Neuval sintió un escalofrío de la emoción, empezó a disfrutar de aquello como un niño. «Haru…» le dijo con voz grave y potente. «Te estoy hablando yo. Soy… Dios».
«“¿Dios? Sólo conozco a diez dioses, ¿cuál eres tú?”».
Pipi le pegó un pisotón a Neuval para que se dejase de tonterías y este reprimió una exclamación. «No, no, era broma, soy yo, Neuval».
«“¿Fuujin-sama?”». El muchacho se incorporó más sobre el capó del vehículo, intrigado. «“¿Cómo es esto posible? Tu telepatía tiene un límite de distancia. Por aquí no te veo”».
«No estoy ahí, me comunico contigo telepáticamente desde Shibuya. Pipi y yo estamos combinando nuestras Técnicas. Es la primera vez que probamos a hacer esto. Dime, ¿dónde estás?».
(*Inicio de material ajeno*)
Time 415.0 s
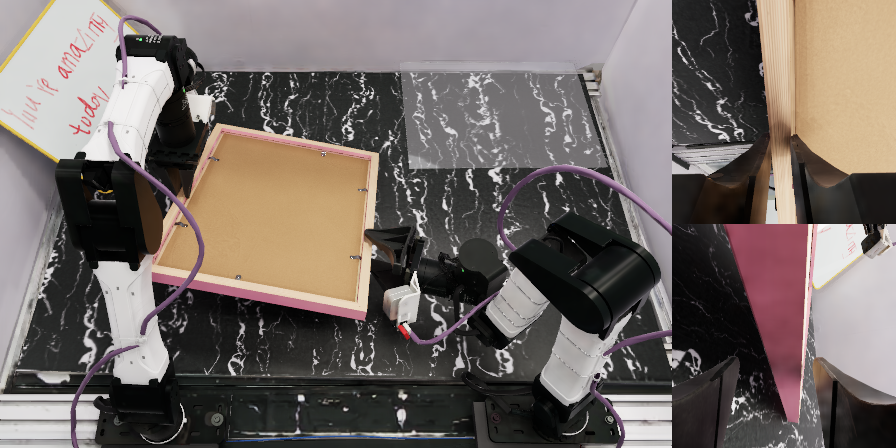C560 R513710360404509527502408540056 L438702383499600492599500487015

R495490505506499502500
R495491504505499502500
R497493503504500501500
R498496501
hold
Vieron a Haru volviendo a tumbarse perezosamente sobre el capó. «“No tengo ni idea, y mis compañeros tampoco. Aquí ni hay cobertura, ni gasolinera ni casa alguna. Íbamos de camino a un onsen de Nagano a pasar un finde de relax los cuatro solos, cuando ha explotado algo en el motor de la furgo. Ya no hay forma de arrancarla”».
«Ay…» suspiró Neuval. «A ver. ¿Qué has visto cuando has abierto el capó?».
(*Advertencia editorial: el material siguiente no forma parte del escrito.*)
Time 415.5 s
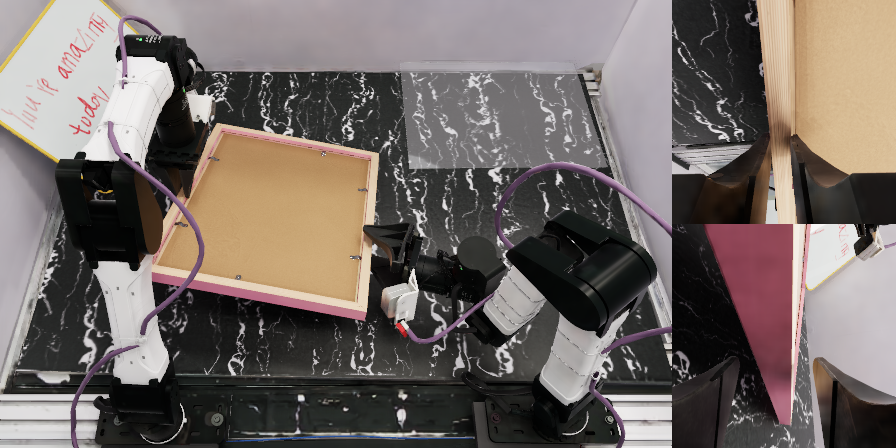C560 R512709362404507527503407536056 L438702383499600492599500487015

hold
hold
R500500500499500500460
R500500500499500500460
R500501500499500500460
«“Nada”» contestó. «“Porque no he abierto el capó”».
«Así que ves que algo explota en el motor del vehículo que estás conduciendo, que se te para y ya no arranca, ¿y no se te ocurre abrir el capó a echar un vistazo?».
«“¿Bromeas? Si ha explotado algo en el motor, no voy a abrir el capó para que me explote algo más en la cara”».
«Pero sí que te tumbas sobre él».
«“Está calentito. ¿Sabes la rasca que pega por aquí?”».
Pipi puso una mueca.
—Neu. ¿Seguro que quieres que Haru sea el entrenador de Yenkis? —tuvo que preguntarle una vez más.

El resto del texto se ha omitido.